28 I would accept that that is so, so far as the general run of receivers goes. However, once a receiver has been appointed as an eligible applicant for the purpose of Part 5.9, an additional range of powers falls upon him. It is only because he has been appointed an eligible applicant that a receiver has the standing to conduct an examination at all. Once the receiver is an eligible applicant, he is put in a situation where he has been entrusted with the carrying through of the purposes which underlie Part 5.9. Thus, I would not accept that it is never possible for a receiver to disclose to a creditor information which has been gained in a compulsory examination.
29 There are, as well, some problems which have been raised by the bank concerning what is to be done about retaining confidentiality of certain documents, which it claims are confidential. If there were to be a regime whereby confidential documents were permitted to be disclosed to a particular party, on terms of undertakings as to confidentiality, and perhaps also, on terms restricting the use which could be made of those documents, those problems may be able to be addressed and overcome. The present form of order type B which is sought does not enable those problems to be addressed.
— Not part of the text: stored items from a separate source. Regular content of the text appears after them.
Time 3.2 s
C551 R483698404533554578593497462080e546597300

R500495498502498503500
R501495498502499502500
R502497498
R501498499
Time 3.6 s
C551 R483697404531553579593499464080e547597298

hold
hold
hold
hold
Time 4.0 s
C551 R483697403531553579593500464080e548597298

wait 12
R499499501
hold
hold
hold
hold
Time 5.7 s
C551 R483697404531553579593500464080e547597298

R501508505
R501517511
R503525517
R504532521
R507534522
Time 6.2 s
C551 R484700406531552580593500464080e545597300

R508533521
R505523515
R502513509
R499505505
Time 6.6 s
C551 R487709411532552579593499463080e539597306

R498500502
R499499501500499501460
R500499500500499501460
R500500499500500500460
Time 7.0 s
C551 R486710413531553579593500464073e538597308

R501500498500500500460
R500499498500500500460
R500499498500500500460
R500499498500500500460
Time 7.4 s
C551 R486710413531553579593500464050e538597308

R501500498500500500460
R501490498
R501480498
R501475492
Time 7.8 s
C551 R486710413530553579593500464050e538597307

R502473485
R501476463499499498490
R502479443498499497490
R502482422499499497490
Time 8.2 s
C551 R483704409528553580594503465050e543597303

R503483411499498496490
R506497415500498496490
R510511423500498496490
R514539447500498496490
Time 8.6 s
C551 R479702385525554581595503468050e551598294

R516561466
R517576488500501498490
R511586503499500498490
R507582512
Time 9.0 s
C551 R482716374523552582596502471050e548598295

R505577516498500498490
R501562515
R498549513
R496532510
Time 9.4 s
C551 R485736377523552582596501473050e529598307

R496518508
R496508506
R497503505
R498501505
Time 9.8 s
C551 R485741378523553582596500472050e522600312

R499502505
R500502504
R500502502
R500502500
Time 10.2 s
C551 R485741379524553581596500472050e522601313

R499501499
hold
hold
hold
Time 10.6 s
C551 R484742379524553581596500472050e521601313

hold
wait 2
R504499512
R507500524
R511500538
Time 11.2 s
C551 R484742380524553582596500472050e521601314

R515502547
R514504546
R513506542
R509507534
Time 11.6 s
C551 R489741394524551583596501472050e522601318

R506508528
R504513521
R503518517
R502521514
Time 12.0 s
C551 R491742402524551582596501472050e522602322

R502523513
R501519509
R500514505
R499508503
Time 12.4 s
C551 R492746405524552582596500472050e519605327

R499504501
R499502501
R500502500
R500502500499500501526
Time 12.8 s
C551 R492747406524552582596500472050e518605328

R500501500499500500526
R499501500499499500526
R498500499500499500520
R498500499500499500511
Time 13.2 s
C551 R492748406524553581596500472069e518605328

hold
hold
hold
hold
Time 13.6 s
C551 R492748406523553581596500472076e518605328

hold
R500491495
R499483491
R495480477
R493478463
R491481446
30 I therefore propose to decline to make an order of type B concerning documents produced by Esanda, and the Commonwealth Bank and its associated persons. This, however, is to be without prejudice to any other application which might be later made for the making of an application for leave to disclose documents which is more focused, so far as the intended disclosees are concerned and the documents to be disclosed are concerned. No order is needed to enable the receivers to perform their statutory duty under s 597(14A).
31 I will not seek to formulate orders now. Rather, I will request parties to bring in short minutes of order to give effect to these reasons for judgment.